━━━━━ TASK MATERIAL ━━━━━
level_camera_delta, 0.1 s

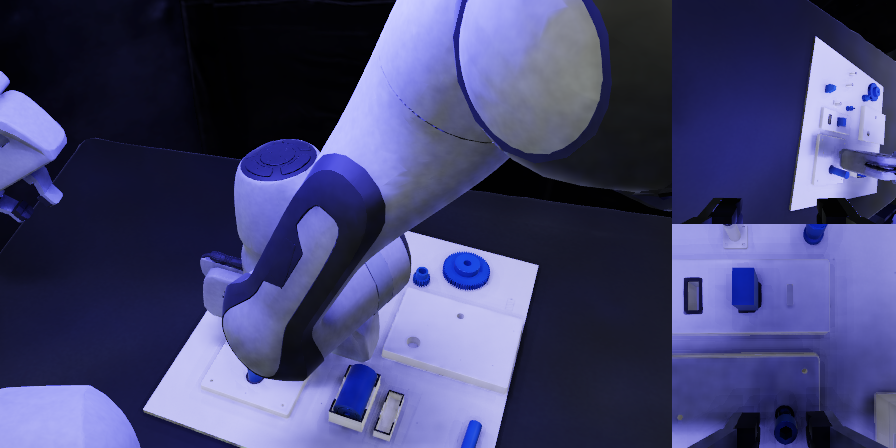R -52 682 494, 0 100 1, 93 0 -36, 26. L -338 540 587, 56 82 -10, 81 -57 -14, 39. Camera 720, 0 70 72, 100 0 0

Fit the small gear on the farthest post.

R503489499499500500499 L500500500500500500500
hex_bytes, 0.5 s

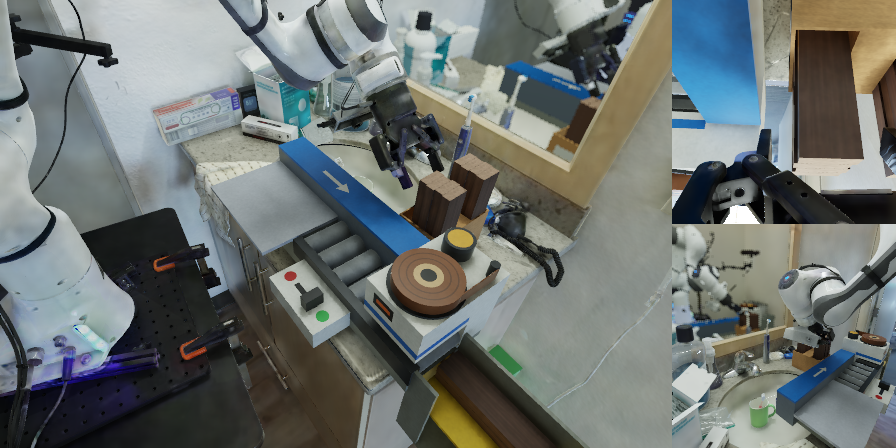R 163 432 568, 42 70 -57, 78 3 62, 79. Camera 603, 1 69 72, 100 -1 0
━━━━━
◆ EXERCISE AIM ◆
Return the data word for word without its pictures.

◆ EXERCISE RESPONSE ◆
level_camera_delta, 0.1 s

R -52 682 494, 0 100 1, 93 0 -36, 26. L -338 540 587, 56 82 -10, 81 -57 -14, 39. Camera 720, 0 70 72, 100 0 0

Fit the small gear on the farthest post.

R503489499499500500499 L500500500500500500500
hex_bytes, 0.5 s

R 163 432 568, 42 70 -57, 78 3 62, 79. Camera 603, 1 69 72, 100 -1 0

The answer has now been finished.